NoSQL solutions choose different approaches for
providing querying abilities [8]: Cassandra and MongoDB
provide proprietary SQL-like querying while HBase uses
Hive.
It is important to point out the efforts on integration
between traditional databases, MapReduce, and Hadoop. For
example, the Oracle SQL connector for HDFS [15] provides
ability to query data in Hadoop within the database using
SQL. The Oracle Data Integrator for Hadoop generates Hive-
like queries which are transformed into native MapReduce
and executed on Hadoop clusters.
Even though the presented efforts advanced the state of
the art for Data Storage and MapReduce, a number of
challenges remain, such as:
the lack of a standardized SQL-like query language,
limited optimization of MapReduce jobs,
integration among MapReduce, distributed file system,
RDBMSs and NoSQL stores.
IV.
BIG DATA ANALYTICS
A. Machine Learning
The prevalence and pervasiveness of Big Data offers the
promise of building more intelligent decision making
systems. This is because the typical premise for many
decision making algorithms is that more data can better teach
the algorithms to produce more accurate outputs. The key to
extracting useful information from Big Data lies within the
use of Machine Learning (ML) approaches. However, the
use of massive datasets themselves for the purpose of
analysis and training poses some problems and challenges to
the very execution of ML algorithms. The arithmetic and
computational complexity brought on by the volume
component of Big Data renders traditional ML algorithms
almost unusable in conventional development environments.
This is due to the fact that ML algorithms were designed to
be used on much smaller dataset with the assumption that the
entire data could be held in memory [16]. With the arrival of
Big Data, this assumption is no longer valid and
consequently greatly impedes the performance of those
algorithms. In order to remediate to this problem, distributed
processing algorithms such as MapReduce were brought
forward.
Although some ML algorithms are inherently parallel
and can therefore be adapted to the MapReduce paradigm
[17], for others the transition is much more complex. The
foundation of many ML algorithms relies on strategies
directly dependent on in-memory data and therefore once
that assumption is severed, entire families of algorithms are
rendered inadequate. The parallel and distributive nature of
the MapReduce paradigm is a source of such a disconnect.

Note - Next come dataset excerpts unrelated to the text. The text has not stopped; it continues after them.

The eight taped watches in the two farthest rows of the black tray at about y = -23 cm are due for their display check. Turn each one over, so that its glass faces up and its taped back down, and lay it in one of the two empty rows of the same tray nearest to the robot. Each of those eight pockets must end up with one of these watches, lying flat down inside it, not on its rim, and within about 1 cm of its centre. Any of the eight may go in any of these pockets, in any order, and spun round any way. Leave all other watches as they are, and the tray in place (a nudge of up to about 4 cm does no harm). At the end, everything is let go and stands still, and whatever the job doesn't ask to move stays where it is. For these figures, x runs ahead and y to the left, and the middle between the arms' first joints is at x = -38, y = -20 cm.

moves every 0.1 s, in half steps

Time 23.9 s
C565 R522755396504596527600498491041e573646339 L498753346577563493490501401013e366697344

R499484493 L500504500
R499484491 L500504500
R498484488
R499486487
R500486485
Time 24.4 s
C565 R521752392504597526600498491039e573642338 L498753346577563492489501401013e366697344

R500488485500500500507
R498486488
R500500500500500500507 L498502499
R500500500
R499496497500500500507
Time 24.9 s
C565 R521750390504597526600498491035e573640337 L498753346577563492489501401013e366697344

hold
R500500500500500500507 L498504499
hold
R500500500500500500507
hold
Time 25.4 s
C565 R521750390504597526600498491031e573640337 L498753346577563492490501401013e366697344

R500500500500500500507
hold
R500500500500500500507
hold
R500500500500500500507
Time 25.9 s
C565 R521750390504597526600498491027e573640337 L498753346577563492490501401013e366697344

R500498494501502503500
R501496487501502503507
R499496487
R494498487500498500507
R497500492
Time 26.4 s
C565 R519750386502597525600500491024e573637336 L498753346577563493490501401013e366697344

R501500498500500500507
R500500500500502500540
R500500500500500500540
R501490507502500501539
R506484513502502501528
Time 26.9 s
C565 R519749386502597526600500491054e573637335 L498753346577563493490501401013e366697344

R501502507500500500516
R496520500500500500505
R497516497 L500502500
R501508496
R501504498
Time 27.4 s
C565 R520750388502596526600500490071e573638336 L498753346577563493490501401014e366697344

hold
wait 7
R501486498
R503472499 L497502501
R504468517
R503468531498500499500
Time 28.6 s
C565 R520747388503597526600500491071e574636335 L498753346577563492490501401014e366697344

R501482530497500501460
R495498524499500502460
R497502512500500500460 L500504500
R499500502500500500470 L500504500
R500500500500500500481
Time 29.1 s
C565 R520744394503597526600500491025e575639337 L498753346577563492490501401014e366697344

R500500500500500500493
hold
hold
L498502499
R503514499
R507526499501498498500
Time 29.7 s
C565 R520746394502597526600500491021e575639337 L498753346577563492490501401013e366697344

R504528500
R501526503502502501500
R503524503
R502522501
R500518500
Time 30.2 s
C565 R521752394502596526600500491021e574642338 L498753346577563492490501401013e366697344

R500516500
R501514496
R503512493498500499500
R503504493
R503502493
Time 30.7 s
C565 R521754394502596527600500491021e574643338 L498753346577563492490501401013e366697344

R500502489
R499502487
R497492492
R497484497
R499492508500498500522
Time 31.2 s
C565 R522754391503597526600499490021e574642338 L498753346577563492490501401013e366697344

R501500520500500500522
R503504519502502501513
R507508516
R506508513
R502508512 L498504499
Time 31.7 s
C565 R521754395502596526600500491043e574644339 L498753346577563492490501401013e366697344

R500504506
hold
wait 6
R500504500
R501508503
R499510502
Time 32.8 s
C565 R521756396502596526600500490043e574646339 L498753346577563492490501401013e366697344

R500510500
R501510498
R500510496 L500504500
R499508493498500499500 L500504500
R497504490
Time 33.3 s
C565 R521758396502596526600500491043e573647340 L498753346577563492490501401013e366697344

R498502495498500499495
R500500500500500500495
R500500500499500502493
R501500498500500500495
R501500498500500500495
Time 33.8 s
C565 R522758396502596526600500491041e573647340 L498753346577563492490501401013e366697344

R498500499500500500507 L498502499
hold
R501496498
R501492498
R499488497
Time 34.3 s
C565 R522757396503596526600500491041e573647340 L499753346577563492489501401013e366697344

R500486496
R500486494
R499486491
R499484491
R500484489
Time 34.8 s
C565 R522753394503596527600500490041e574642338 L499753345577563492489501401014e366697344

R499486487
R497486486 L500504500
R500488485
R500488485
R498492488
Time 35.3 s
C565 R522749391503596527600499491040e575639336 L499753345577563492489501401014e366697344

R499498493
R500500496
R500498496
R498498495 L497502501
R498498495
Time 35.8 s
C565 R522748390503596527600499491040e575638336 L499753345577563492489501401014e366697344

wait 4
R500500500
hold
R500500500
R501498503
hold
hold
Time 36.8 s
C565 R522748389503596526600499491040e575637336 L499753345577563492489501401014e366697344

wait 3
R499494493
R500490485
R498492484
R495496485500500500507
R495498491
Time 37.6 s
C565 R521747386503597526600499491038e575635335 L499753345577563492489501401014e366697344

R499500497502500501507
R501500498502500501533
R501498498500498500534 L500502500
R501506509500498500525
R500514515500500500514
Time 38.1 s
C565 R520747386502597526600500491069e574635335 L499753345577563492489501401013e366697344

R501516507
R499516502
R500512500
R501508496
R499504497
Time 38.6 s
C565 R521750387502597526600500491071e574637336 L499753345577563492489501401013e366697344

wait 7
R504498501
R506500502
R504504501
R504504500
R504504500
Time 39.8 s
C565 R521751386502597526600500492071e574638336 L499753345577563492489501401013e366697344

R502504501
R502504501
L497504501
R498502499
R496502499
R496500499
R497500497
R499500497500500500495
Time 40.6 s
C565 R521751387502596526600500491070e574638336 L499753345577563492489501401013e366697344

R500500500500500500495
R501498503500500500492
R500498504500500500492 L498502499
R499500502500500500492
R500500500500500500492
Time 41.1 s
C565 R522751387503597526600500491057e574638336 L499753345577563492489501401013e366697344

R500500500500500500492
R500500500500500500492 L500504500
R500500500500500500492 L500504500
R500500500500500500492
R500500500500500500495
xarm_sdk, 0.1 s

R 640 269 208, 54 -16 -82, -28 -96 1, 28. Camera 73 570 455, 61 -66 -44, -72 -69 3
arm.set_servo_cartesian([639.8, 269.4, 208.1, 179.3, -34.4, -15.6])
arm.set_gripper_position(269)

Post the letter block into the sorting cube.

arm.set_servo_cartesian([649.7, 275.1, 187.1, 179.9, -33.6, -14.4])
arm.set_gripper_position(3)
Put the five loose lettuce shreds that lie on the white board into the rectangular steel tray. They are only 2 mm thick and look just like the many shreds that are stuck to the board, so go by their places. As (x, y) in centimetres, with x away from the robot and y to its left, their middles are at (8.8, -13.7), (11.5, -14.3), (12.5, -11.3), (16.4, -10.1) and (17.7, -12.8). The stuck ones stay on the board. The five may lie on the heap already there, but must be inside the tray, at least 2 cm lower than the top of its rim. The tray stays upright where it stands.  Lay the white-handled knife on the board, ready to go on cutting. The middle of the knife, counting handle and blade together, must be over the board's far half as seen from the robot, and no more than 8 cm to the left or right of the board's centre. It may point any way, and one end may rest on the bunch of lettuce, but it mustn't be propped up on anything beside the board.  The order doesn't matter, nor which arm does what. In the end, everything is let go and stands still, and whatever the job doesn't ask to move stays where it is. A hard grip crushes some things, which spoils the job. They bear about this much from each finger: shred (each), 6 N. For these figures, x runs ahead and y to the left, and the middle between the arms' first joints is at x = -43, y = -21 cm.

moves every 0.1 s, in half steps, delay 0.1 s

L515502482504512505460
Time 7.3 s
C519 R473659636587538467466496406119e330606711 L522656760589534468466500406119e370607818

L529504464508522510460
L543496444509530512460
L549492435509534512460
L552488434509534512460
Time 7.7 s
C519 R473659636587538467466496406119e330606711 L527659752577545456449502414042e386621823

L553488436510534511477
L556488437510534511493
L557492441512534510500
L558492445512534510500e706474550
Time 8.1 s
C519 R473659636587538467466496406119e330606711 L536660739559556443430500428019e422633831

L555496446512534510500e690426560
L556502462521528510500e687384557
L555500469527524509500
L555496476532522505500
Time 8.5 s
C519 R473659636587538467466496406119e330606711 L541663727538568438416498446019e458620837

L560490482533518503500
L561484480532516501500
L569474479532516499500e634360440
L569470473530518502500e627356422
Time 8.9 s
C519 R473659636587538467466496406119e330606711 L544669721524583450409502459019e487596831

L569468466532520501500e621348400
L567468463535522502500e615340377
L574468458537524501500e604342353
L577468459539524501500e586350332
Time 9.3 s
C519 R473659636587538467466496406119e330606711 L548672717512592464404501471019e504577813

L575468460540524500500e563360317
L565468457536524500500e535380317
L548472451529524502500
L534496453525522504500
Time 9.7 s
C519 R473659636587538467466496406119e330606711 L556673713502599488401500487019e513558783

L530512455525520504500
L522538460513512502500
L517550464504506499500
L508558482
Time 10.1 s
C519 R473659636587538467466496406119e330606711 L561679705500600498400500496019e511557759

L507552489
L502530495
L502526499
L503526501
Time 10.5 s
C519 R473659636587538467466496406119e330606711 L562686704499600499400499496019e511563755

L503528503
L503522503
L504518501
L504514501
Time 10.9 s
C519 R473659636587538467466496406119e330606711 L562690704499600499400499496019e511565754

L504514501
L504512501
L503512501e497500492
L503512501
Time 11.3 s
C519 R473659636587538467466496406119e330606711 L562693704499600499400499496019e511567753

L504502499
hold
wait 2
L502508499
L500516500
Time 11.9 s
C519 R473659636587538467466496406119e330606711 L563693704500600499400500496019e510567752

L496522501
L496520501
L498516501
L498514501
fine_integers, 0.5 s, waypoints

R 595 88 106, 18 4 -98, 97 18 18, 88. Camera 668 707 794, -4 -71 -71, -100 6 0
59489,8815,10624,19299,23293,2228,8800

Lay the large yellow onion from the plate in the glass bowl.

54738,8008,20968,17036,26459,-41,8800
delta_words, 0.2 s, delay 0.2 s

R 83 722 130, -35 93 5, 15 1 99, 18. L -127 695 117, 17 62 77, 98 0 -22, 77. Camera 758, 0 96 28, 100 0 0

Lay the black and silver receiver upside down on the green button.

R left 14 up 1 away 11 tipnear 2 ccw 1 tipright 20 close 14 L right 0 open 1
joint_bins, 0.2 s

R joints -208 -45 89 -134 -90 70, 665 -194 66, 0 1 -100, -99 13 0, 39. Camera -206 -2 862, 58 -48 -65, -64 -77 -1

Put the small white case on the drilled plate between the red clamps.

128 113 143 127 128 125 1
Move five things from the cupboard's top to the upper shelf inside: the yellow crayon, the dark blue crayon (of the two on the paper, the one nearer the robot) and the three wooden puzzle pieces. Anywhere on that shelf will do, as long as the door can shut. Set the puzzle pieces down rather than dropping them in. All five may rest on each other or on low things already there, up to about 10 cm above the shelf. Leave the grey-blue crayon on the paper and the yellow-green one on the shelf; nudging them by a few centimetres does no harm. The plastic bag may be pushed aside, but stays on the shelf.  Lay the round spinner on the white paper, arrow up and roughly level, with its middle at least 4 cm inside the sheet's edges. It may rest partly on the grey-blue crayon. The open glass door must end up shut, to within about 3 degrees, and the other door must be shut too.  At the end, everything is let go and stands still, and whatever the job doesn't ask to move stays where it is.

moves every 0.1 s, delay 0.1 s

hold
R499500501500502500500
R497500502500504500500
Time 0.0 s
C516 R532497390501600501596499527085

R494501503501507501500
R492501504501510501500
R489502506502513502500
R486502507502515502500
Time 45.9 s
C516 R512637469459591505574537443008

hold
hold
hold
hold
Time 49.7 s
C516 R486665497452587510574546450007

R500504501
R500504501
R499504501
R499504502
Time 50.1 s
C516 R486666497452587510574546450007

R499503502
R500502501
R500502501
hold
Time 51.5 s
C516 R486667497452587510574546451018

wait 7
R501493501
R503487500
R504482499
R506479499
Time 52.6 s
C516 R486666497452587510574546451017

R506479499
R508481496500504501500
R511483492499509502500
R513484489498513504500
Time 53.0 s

This is what Parker [17] describes as the curse of
modularity. The following families of algorithms are
amongst those affected [18]:
Iterative Graph algorithms: Multiple iterations are
required in order to reach convergence, each of which
corresponds to a job in MapReduce[18] and jobs are
expensive in terms of startup time. Furthermore, skews
in the data create stragglers in the Reduce phase, which
causes backup execution to be launched, increasing the
computational load [3].
Gradient Descent algorithms: The sequential nature of
these algorithms requires a very large amount of jobs to
be chained. It also requires that parameters be updated
after each iteration, which will add communication
overhead to the process. Both of these steps are
therefore expensive in terms of time.
Expectation Maximization algorithms: Similarly this
family of algorithm also depends on iterations that are
implemented as jobs, causing the same performance
latencies as above.
In order to address the shortcomings of MapReduce,
alternatives have been developed to function either
independently or in addition to existing MapReduce
implementations [18]:
Pregel [19] and Giraph [20], are alternative models
based on the Bulk Synchronous parallel paradigm. They
enable all states to be retained in memory, facilitating
the iterative process.
Spark [21] is another alternative based on resilient
distributed datasets abstractions, which uses memory to
update shared states and facilitate implementations such
as gradient descent.
HaLoop [22] and Twister [23] are both extensions
designed for Hadoop [4] in order for this MapReduce
implementation to better support iterative algorithms.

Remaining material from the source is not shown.